PALAVRAS-CHAVE: saúde; flexibilidade; força muscular

ABSTRACT

This work aimed to systematically review the literature to assess the effect of stretching on muscle strength in healthy people. The PubMed, Scopus and Scielo data sources were consulted, using the eligibility criteria: intervention with stretching and measurement of muscle strength performance in healthy people. Eighteen studies that met the criteria were included. The types of stretching used were continuous static 20%, intermittent static 60% and dynamic 20%. The types of strength evaluated were: maximum isometric strength (12.5%), maximum dynamic strength (66.66%) and muscle power (20.83%). 5.5% of the studies demonstrated increased muscle strength after stretching; 38.8% showed reduction after static stretching; 38.8% did not observe changes; and 16.6% had increased or reduced muscle strength depending on the type of stretching used. Based on the studies analyzed, performing static stretching prior to training, various manifestations of strength tended to reduce or not change muscle performance. It was not found a clear sign that the stretching performed before the strength training promotes an improvement in muscle performance.

KEYWORDS: health; flexibility; muscle strength

INTRODUÇÃO

Programas de treinamento físico comumente incluem exercícios para aumentar a força muscular e a flexibilidade corporal, uma vez que ambas são consideradas variáveis essenciais para a manutenção da aptidão física relacionada á saúde (Fragala et al., 2019). Nesse sentido, o alongamento, entendido como uma forma de se estimular a valência física flexibilidade, pode ser utilizado com objetivo de aquecer a musculatura, antes da prática de exercícios físicos, aumentar a flexibilidade ou a amplitude de movimento e melhorar o desempenho atlético (Chaabene, Behm, Negra & Granache, 2019). Atualmente, quatro técnicas principais de alongamento (estática, dinâmica, balística e facilitação neuromuscular proprioceptiva) são aplicadas em ambientes atléticos, de condicionamento físico e de reabilitação (Chaabene et al., 2019).

O estudo de exercícios de alongamento associados ao desempenho da força muscular tem chamado à atenção de diferentes grupos de pesquisadores (Endlich et al. 2009; Pasqua, Okuno, Damasceno, Lima-Silva & Bertuzzi, 2014; Leite et al., 2015; Marchetti et al., 2015; Barbosa Netto, Veloso, d’acelino-e-Porto, & Almeida, 2018; César, Silva, Rezende & Alvim, 2018; Moreira et al., 2021). No entanto os resultados obtidos por estes estudos têm produzido dados conflitantes, não havendo um nível de evidência científica clara com dados suficientemente para sustentar a premissa de que o alongamento prévio possa causar efeitos positivos ou negativos sobre o desempenho da força muscular.
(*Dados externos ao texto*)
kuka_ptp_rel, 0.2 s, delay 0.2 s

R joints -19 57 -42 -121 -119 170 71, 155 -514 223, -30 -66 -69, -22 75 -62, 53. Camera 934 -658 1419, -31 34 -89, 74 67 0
Os possíveis efeitos do alongamento sobre a força muscular parecem estar relacionados aos fatores mecânicos e/ou neurais (Rubini, Costa & Gomes, 2007), desencadeados pela manipulação de variáveis como intensidade, volume e duração do alongamento (Apostolopoulos et al., 2018). Diante das controvérsias e lacunas presentes na literatura a respeito dos efeitos do alongamento sobre o desempenho da força muscular, a realização de estudos, experimentais ou de revisão, que tentem elucidar algumas questões relacionadas a essa temática torna-se relevante, uma vez que programas que empreguem exercícios de alongamento e força muscular em uma mesma sessão de treinamento podem ser amplamente empregados como estratégia para promoção da saúde, do condicionamento físico, de reabilitação ou melhora do desempenho atlético (Chaabene et al., 2019).
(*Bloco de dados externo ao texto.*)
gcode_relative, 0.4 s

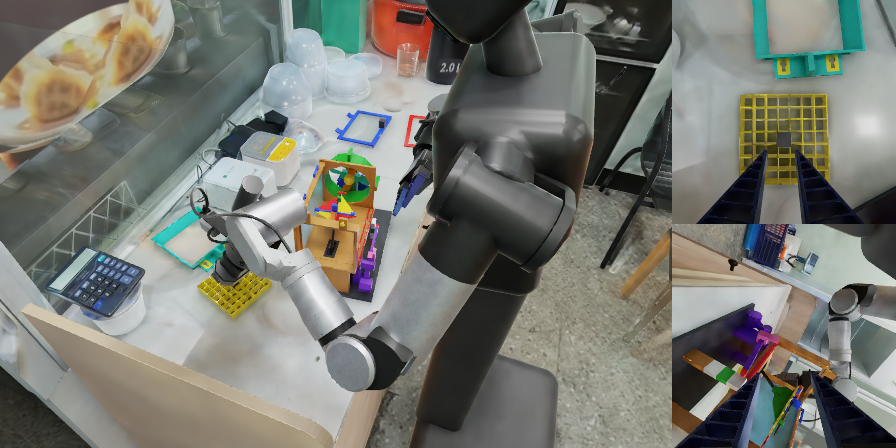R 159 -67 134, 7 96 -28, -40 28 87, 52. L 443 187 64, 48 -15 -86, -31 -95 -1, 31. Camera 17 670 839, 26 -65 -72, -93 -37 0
Assim o presente estudo tem por objetivo revisar sistematicamente a literatura para avaliar o efeito do alongamento sobre o desempenho da força muscular de pessoas saudáveis. Como hipótese desse estudo tem-se que, o alongamento produzirá diferentes efeitos sobre a força muscular, de acordo com o tipo de alongamento e com o protocolo utilizado. A tentar comprovar essa hipótese, essa revisão poderá permitir aos leitores compreender melhor a literatura sobre alongamento e força muscular, atualizar os conhecimentos relacionados a controvérsias levantadas anteriormente, além de possivelmente, apontar caminhos para pesquisas futuras.

MÉTODO

Protocolo e registro (PROSPERO)

Esta revisão sistemática foi realizada de acordo com as diretrizes do Preferred Reporting Items for Systematic Reviews and Meta-Analysis (PRISMA), de 2019. O protocolo de realização da mesma foi registrado no PROSPERO - International prospective register of systematic reviews, sob o número CRD42021234239.
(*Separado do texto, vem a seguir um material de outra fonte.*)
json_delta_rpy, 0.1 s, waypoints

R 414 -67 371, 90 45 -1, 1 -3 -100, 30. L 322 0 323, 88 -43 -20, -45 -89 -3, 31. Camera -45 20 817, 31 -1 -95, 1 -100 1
Critérios de elegibilidade

Foram estabelecidos como critério de inclusão: ensaios randomizados controlados; publicados em inglês, português ou espanhol; publicados nos últimos 10 anos (Janeiro de 2011 a Dezembro de 2020); amostra composta por humanos; utilização de intervenção com treinamento de flexibilidade; presença de grupo controle sem intervenção; presença de, pelo menos, um método de avaliação da força muscular; e que os termos de busca fossem encontrados no título ou no resumo do trabalho. Como critério de exclusão utilizou-se: estudos de caso; estudos de revisão; estudos com modelo animal; estudos com grupo amostral composto por adolescentes ou crianças; estudos que não avaliaram a força muscular.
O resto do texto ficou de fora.